La contro risposta crociana non si sarebbe fatta attendere, con la stroncatura già menzionata del ’15, latore il fido De Ruggiero. La vicenda costituirà, nell’itinerario speculativo di Tilgher, quasi il preludio del suo "esodo dallo storicismo", come lo chiama Mercadante, ma avrà dei riflessi anche sullo svolgimento della crociana filosofia del diritto come "scienza della pura forma giuridica (= economia)". Perché c’è qualcosa di singolare e di comune nei due casi, di Croce e di Tilgher. Da quel momento, per l’uno come per l’altro, il problema giuridico, che sino allora aveva avuto una rilevanza centrale, sfuma sull’orizzonte speculativo per poi scomparire del tutto nell’incerta luce "etico-politica". Qualcuno dirà perché ormai risolto. Personalmente, sarei tentato di dire perché irresolubile nei termini dello storicismo assoluto come del pragmatismo trascendentale.
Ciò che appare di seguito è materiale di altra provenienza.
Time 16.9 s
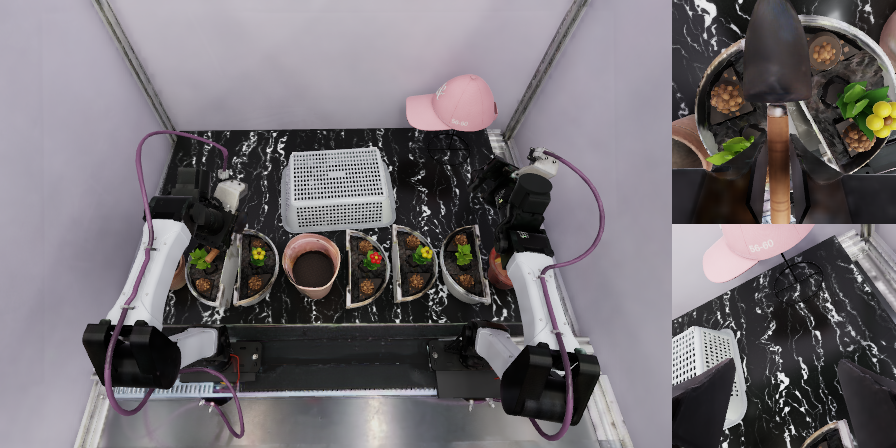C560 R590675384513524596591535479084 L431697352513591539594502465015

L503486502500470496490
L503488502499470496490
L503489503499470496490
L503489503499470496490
Ma torniamo, per ora, alle antinomie della filosofia del diritto.
Relativamente alla definizione di delitto, Tilgher isola quattro principali opinioni. Quella secondo la quale il delitto sarebbe "violazione delle leggi positive", conforme la tesi di Pessina e di Impallomeni: espressione di un formalismo giuridico privo di valore filosofico seppur operativamente utile per giuristi e avvocati. Quella secondo la quale il delitto sarebbe "atto contrario all’utile della società", conforme la tesi di Bentham: espressione di un utilitarismo che riesce a spiegare, come delitti, le azioni "cui ripugna la coscienza meramente utilitaria" ma non quelle "cui ripugna la coscienza morale". Quella secondo la quale il delitto sarebbe "ciò che è contrario alla coscienza morale", conformi le enunciazioni rozzamente empiriche del criminologo Garofano: espressione di un moralismo che "non è vero che a metà". Quella, infine, secondo la quale delittuoso sarebbe "ogni atto contrario in pari tempo alla coscienza morale e all’utile": espressione di un eclettismo che tende a "giustapporre meccanicamente elementi opposti e cozzanti fra di loro, i quali non si possono conciliare che in virtù di un principio superiore", che sfugge tuttavia al mero eclettico. Quattro definizioni di delitto, "la giuridica, l’utilitaria, la morale e l’eclettica", che per la loro parzialità non sono in grado di "comprendere il mondo qual è" e cadono nella tentazione di trasformarlo, nel senso di prospettarsi come affermazioni del mondo quale dovrebbe essere. In altri termini, secondo Tilgher, in tal modo si scivolerebbe nella posizione di chi "non si pone più di fronte al delitto come ad un prodotto dello spirito, che si tratta di esaminare e analizzare, ma come di fronte ad un problema pratico che bisogna risolvere, a un dovere che bisogna compiere", sicché, "non vede più ciò che il delitto è ma ciò che deve essere e, se le sue intenzioni sono lodevoli e degne di essere attuate, il suo assunto scientifico fallisce però completamente. Poiché la filosofia deve comprendere il mondo qual è: ricrearlo, cioè, intellettualmente, non trasformarlo; ché, se a tanto aspirasse, usurperebbe il posto dell’attività pratica. La filosofia – precisa il giovane Adriano affidandosi alle parole di Hegel – giunge, e deve giungere, sempre tardi, a fatto compiuto; perché essa non crea il reale, ma lo ricerca e comprende. Sorge a sera, quando l’opera della giornata è al suo termine: l’uccello di Minerva leva il suo volo al crepuscolo".